Preparatio­n 10 minutes Cooking 15 minutes Serves 2

200 g penne pasta 200 g butternut pumpkin, peeled and cut into small cubes 1 tablespoon olive oil 1 small onion, finely chopped 1 large clove garlic, finely chopped ⅔ cup (160 ml) pouring cream 4 sun-dried tomatoes, sliced 1 tablespoon toasted pine nuts 1 teaspoon chopped fresh sage 2 slices rindless bacon, fried and chopped

PER SERVING

380 kJ, 909 kcal, 25 g protein, 53 g fat (25 g saturated fat), 86 g carbohydra­te (8 g sugars), 7 g fibre, 678 mg sodium

1 Cook the pasta in a saucepan of salted boiling water, according to the packet instructio­ns.
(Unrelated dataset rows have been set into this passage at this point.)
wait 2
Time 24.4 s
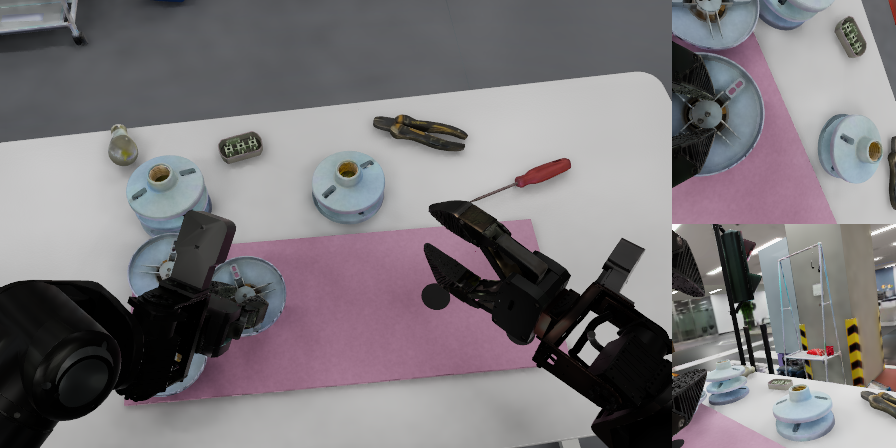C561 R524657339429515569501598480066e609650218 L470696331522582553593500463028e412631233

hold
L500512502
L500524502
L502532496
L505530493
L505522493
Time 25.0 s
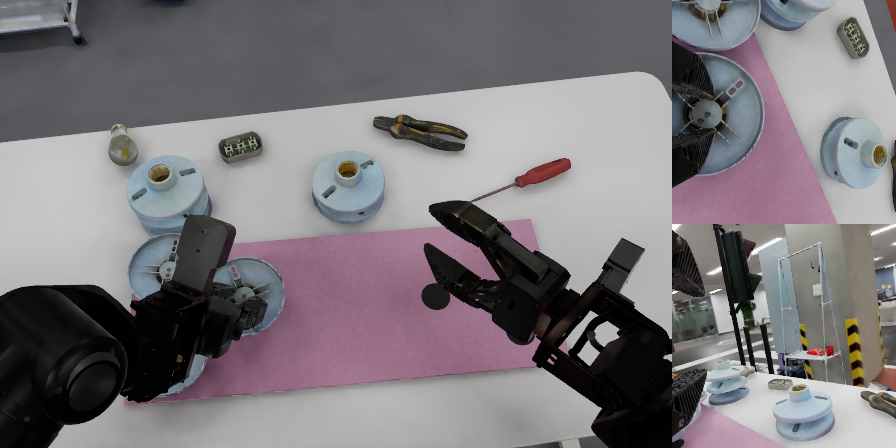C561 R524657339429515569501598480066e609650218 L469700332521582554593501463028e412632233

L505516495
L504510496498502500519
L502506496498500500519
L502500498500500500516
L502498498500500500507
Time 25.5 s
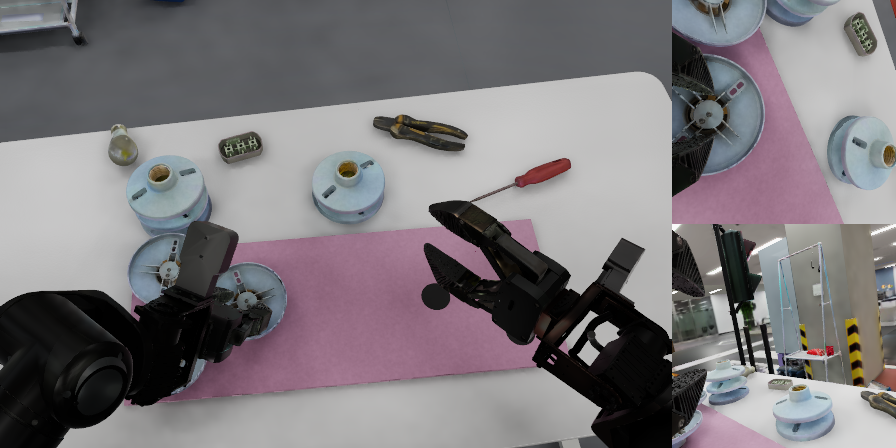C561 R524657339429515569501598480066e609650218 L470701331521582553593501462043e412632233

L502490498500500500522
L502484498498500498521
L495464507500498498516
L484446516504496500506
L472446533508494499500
Add the pumpkin during the last 5 minutes. 2 Meanwhile, heat the oil in a frying pan over medium heat. Add the onion and garlic; cook for 2 minutes. Pour in the cream, then stir in the tomatoes, pine nuts and sage. Bring to a boil, reduce heat at once and simmer for 1 minute. 3 Drain pasta and pumpkin. Return to pan, add sauce and gently stir through. Serve topped with bacon.